Thursday, September 23, 2010

Franny and Zooey - J.D. Salinger

I picked up this book or rather Vinod picked it up for me at the second market at Abids. Being a great fan of Catcher in the Rye I started reading this book a year or two ago and never made any progress. Even if I did it made no sense to me. Bot somehow in my new found zeal to rip through books I picked it up again and raced through it.

This time I got a mild grip on the story to get through. Salinger almost seems to have written this experimentally. Franny and Zooey belong to a dysfunctional family (they are sister and brother in that order) and are the youngest. It is a family where the siblings have an 18 year gap between the oldest (Seymour, I think) and the youngest, Franny. It starts with Franny meeting Lane her boyfriend from an Ivy League school, and in the dinner that follows, shreds his theories on literature and poetry to pieces and shows little consideration to a paper that he wrote which he is rather proud of. Now Lane is a typical youngster, proud of his Ivy Leaguestuff and of doing all the right things - speaking rebelliously, pseudo intellectually, anti establishment stuff, smoking, seen with the right girl friend, the right places etc and Salinger paints that part well of how his carefully planned portrait of the evening falls to pieces with Franny's unpredictable behavior. Franny hates all this'campusy' stuff where students are posing as intellectuals. Anyway Franny faints at the end of the conversation and is hutled back home.

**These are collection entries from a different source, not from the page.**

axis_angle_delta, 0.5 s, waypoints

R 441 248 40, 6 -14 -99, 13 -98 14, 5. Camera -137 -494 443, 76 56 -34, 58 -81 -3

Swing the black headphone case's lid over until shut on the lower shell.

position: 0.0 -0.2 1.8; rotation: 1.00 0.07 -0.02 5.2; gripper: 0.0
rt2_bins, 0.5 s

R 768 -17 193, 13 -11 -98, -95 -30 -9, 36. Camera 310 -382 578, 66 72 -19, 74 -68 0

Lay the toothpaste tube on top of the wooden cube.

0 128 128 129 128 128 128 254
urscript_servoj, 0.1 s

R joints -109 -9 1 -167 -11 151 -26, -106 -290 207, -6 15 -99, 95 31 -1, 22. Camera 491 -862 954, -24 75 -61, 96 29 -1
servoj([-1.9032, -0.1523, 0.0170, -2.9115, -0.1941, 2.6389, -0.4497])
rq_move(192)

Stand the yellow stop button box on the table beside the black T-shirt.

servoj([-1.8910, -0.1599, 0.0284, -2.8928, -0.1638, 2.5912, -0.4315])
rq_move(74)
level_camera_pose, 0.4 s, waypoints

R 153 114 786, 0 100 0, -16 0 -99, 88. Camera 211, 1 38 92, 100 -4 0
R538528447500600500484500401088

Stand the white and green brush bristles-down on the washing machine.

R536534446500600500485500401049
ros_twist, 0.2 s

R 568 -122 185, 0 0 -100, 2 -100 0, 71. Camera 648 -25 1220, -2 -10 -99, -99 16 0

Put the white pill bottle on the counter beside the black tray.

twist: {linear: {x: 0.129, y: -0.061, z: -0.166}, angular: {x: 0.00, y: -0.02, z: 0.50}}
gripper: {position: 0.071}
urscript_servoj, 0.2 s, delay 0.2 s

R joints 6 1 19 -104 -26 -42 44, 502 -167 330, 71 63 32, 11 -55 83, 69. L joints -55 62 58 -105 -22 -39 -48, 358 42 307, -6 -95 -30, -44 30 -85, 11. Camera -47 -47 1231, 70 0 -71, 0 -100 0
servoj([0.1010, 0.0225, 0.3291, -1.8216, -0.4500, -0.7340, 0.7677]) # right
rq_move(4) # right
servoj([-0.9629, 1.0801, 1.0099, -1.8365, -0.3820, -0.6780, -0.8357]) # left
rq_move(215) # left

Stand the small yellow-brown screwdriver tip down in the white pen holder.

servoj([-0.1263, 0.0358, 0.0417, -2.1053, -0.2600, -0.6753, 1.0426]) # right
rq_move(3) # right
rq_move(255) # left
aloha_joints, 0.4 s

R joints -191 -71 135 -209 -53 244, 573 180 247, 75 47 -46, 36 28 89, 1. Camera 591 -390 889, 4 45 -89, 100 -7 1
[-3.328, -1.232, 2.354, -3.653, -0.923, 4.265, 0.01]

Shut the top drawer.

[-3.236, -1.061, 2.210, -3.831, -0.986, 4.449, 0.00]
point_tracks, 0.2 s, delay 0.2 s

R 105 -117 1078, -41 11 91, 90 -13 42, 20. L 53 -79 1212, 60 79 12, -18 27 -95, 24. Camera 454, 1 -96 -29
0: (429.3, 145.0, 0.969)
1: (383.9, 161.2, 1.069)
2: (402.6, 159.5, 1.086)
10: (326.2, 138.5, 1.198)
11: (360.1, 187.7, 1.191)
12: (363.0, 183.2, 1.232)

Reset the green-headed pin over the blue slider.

Home is where young genius Zooey resides - in a bath tub, reading a letter written to him by his brother Buddy who is a teacher in some godforsaken college. Now there is a wide chasm between the brothers owing to the gap in age and also due to emotional baggage they carry owing to the deaths of two brothers. Seymour the first born who commits suicide and another brother, a twin,   who dies of some weird cause I fail to remember. Anyway Zooey and brothers and sister have been part of a tv show that showcases talent, Zooey being the stat of the show and carries that burden. Franny is lying down in depression, their Mom is worried about everybody. Zooey blames the older brothers for creating this mess for them.

Franny is profoundly impressed with the book 'The Way of the Pilgrim' and it is the pilgrim's thoughts on incessant prayer that her sense of perfection lies. And thereby her rejection of all that is 'campusy' and show offy of the education system where everyone wants to impress, and be somebody and no one wants to be a nobody. Zooey understands this and explains to her the true meaning of incessant prayer which finally does make sense to Franny as well and she makes peace with the world around her.

Salinger is as anti show offy (phoney as Caulfied would have put it) stuff as ever and makes a case for living a life on one's own rhythm. His deep insights into religion, into Indian philosophy, into pretty much anything taht he dwells on including the psyche of two teenagers is astounding. That is one hallmark of the great writers, the way they write what they have researched so thoroughly, almost as if they have experienced it. It is not an easy book to read and is rather abstract. It allows one to skim through most stuff which you can make out is irrelevant and if you stick to the dialogue you generally get the hang of it. But one cannot say that it is just another book because it has a style that is completely it's own and is like no other I have read so far. However it did not leave me with a huge impression, or even rooting for Franny or Zooey who seem to be stuck in some teenaged angst.